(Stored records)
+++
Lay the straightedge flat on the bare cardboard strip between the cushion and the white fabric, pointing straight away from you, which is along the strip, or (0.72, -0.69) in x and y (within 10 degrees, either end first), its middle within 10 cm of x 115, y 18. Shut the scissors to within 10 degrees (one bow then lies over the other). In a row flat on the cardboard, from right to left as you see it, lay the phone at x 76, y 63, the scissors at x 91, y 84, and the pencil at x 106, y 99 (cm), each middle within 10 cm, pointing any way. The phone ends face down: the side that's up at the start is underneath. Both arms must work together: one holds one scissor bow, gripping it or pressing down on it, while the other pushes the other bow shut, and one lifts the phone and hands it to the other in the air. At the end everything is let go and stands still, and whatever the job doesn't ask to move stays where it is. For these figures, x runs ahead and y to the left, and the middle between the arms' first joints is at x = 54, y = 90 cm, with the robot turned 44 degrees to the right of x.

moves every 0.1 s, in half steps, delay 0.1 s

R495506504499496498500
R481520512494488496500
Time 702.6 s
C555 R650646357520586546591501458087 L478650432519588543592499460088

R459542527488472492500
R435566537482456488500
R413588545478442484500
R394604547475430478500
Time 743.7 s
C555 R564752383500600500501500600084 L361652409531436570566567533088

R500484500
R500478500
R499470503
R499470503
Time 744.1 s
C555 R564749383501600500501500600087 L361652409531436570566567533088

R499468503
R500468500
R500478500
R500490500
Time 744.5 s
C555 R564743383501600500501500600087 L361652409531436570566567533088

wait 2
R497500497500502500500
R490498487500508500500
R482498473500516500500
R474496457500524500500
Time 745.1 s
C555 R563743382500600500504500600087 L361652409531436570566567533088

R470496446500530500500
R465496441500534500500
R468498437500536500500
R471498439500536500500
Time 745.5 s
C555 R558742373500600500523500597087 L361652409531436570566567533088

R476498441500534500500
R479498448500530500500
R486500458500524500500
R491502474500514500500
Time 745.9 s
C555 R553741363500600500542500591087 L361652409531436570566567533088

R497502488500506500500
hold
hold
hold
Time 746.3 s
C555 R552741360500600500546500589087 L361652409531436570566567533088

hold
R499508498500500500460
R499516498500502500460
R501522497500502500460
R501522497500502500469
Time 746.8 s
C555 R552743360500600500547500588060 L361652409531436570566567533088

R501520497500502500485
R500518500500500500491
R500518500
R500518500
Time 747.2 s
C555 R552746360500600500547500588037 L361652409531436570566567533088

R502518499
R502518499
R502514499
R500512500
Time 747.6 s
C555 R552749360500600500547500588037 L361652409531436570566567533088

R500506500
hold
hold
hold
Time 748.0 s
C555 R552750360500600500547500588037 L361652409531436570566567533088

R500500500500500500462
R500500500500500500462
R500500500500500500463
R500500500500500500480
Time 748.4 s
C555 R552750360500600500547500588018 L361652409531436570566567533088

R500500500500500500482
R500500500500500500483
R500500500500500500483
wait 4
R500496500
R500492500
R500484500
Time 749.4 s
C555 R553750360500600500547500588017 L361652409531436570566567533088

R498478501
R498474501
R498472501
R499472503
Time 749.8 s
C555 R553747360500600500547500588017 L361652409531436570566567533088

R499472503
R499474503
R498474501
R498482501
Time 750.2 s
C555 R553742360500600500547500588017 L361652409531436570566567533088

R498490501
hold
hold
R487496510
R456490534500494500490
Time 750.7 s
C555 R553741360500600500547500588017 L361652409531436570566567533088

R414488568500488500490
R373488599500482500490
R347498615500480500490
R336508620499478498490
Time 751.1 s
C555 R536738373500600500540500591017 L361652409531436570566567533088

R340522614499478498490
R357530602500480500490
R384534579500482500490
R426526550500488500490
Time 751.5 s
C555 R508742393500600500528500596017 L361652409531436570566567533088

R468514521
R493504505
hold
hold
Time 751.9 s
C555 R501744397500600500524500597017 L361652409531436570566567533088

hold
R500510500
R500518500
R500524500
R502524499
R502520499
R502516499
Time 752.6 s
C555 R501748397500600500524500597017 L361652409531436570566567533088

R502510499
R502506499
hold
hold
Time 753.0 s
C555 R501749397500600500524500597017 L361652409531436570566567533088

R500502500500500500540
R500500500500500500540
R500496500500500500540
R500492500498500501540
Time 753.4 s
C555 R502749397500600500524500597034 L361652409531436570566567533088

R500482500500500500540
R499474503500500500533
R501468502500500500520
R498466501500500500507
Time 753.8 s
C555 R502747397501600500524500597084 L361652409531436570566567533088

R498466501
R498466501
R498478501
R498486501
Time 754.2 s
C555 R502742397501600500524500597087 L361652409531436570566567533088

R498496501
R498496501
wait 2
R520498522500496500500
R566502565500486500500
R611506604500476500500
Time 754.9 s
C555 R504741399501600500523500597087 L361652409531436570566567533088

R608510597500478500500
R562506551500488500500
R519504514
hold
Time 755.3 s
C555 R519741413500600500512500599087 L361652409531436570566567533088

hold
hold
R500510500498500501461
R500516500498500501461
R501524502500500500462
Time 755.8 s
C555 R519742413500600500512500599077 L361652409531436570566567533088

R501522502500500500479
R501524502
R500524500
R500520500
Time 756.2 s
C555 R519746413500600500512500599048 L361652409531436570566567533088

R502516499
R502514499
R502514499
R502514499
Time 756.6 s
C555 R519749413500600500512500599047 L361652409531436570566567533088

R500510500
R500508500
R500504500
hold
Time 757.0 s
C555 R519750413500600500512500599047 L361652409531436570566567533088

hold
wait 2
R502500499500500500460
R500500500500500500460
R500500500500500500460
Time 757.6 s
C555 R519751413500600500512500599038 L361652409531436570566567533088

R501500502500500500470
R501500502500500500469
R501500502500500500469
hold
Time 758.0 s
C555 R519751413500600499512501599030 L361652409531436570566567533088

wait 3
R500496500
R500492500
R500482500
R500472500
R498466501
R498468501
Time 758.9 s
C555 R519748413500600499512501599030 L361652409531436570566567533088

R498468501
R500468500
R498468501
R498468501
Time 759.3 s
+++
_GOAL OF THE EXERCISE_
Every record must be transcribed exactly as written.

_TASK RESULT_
Lay the straightedge flat on the bare cardboard strip between the cushion and the white fabric, pointing straight away from you, which is along the strip, or (0.72, -0.69) in x and y (within 10 degrees, either end first), its middle within 10 cm of x 115, y 18. Shut the scissors to within 10 degrees (one bow then lies over the other). In a row flat on the cardboard, from right to left as you see it, lay the phone at x 76, y 63, the scissors at x 91, y 84, and the pencil at x 106, y 99 (cm), each middle within 10 cm, pointing any way. The phone ends face down: the side that's up at the start is underneath. Both arms must work together: one holds one scissor bow, gripping it or pressing down on it, while the other pushes the other bow shut, and one lifts the phone and hands it to the other in the air. At the end everything is let go and stands still, and whatever the job doesn't ask to move stays where it is. For these figures, x runs ahead and y to the left, and the middle between the arms' first joints is at x = 54, y = 90 cm, with the robot turned 44 degrees to the right of x.

moves every 0.1 s, in half steps, delay 0.1 s

R495506504499496498500
R481520512494488496500
Time 702.6 s
C555 R650646357520586546591501458087 L478650432519588543592499460088

R459542527488472492500
R435566537482456488500
R413588545478442484500
R394604547475430478500
Time 743.7 s
C555 R564752383500600500501500600084 L361652409531436570566567533088

R500484500
R500478500
R499470503
R499470503
Time 744.1 s
C555 R564749383501600500501500600087 L361652409531436570566567533088

R499468503
R500468500
R500478500
R500490500
Time 744.5 s
C555 R564743383501600500501500600087 L361652409531436570566567533088

wait 2
R497500497500502500500
R490498487500508500500
R482498473500516500500
R474496457500524500500
Time 745.1 s
C555 R563743382500600500504500600087 L361652409531436570566567533088

R470496446500530500500
R465496441500534500500
R468498437500536500500
R471498439500536500500
Time 745.5 s
C555 R558742373500600500523500597087 L361652409531436570566567533088

R476498441500534500500
R479498448500530500500
R486500458500524500500
R491502474500514500500
Time 745.9 s
C555 R553741363500600500542500591087 L361652409531436570566567533088

R497502488500506500500
hold
hold
hold
Time 746.3 s
C555 R552741360500600500546500589087 L361652409531436570566567533088

hold
R499508498500500500460
R499516498500502500460
R501522497500502500460
R501522497500502500469
Time 746.8 s
C555 R552743360500600500547500588060 L361652409531436570566567533088

R501520497500502500485
R500518500500500500491
R500518500
R500518500
Time 747.2 s
C555 R552746360500600500547500588037 L361652409531436570566567533088

R502518499
R502518499
R502514499
R500512500
Time 747.6 s
C555 R552749360500600500547500588037 L361652409531436570566567533088

R500506500
hold
hold
hold
Time 748.0 s
C555 R552750360500600500547500588037 L361652409531436570566567533088

R500500500500500500462
R500500500500500500462
R500500500500500500463
R500500500500500500480
Time 748.4 s
C555 R552750360500600500547500588018 L361652409531436570566567533088

R500500500500500500482
R500500500500500500483
R500500500500500500483
wait 4
R500496500
R500492500
R500484500
Time 749.4 s
C555 R553750360500600500547500588017 L361652409531436570566567533088

R498478501
R498474501
R498472501
R499472503
Time 749.8 s
C555 R553747360500600500547500588017 L361652409531436570566567533088

R499472503
R499474503
R498474501
R498482501
Time 750.2 s
C555 R553742360500600500547500588017 L361652409531436570566567533088

R498490501
hold
hold
R487496510
R456490534500494500490
Time 750.7 s
C555 R553741360500600500547500588017 L361652409531436570566567533088

R414488568500488500490
R373488599500482500490
R347498615500480500490
R336508620499478498490
Time 751.1 s
C555 R536738373500600500540500591017 L361652409531436570566567533088

R340522614499478498490
R357530602500480500490
R384534579500482500490
R426526550500488500490
Time 751.5 s
C555 R508742393500600500528500596017 L361652409531436570566567533088

R468514521
R493504505
hold
hold
Time 751.9 s
C555 R501744397500600500524500597017 L361652409531436570566567533088

hold
R500510500
R500518500
R500524500
R502524499
R502520499
R502516499
Time 752.6 s
C555 R501748397500600500524500597017 L361652409531436570566567533088

R502510499
R502506499
hold
hold
Time 753.0 s
C555 R501749397500600500524500597017 L361652409531436570566567533088

R500502500500500500540
R500500500500500500540
R500496500500500500540
R500492500498500501540
Time 753.4 s
C555 R502749397500600500524500597034 L361652409531436570566567533088

R500482500500500500540
R499474503500500500533
R501468502500500500520
R498466501500500500507
Time 753.8 s
C555 R502747397501600500524500597084 L361652409531436570566567533088

R498466501
R498466501
R498478501
R498486501
Time 754.2 s
C555 R502742397501600500524500597087 L361652409531436570566567533088

R498496501
R498496501
wait 2
R520498522500496500500
R566502565500486500500
R611506604500476500500
Time 754.9 s
C555 R504741399501600500523500597087 L361652409531436570566567533088

R608510597500478500500
R562506551500488500500
R519504514
hold
Time 755.3 s
C555 R519741413500600500512500599087 L361652409531436570566567533088

hold
hold
R500510500498500501461
R500516500498500501461
R501524502500500500462
Time 755.8 s
C555 R519742413500600500512500599077 L361652409531436570566567533088

R501522502500500500479
R501524502
R500524500
R500520500
Time 756.2 s
C555 R519746413500600500512500599048 L361652409531436570566567533088

R502516499
R502514499
R502514499
R502514499
Time 756.6 s
C555 R519749413500600500512500599047 L361652409531436570566567533088

R500510500
R500508500
R500504500
hold
Time 757.0 s
C555 R519750413500600500512500599047 L361652409531436570566567533088

hold
wait 2
R502500499500500500460
R500500500500500500460
R500500500500500500460
Time 757.6 s
C555 R519751413500600500512500599038 L361652409531436570566567533088

R501500502500500500470
R501500502500500500469
R501500502500500500469
hold
Time 758.0 s
C555 R519751413500600499512501599030 L361652409531436570566567533088

wait 3
R500496500
R500492500
R500482500
R500472500
R498466501
R498468501
Time 758.9 s
C555 R519748413500600499512501599030 L361652409531436570566567533088

R498468501
R500468500
R498468501
R498468501
Time 759.3 s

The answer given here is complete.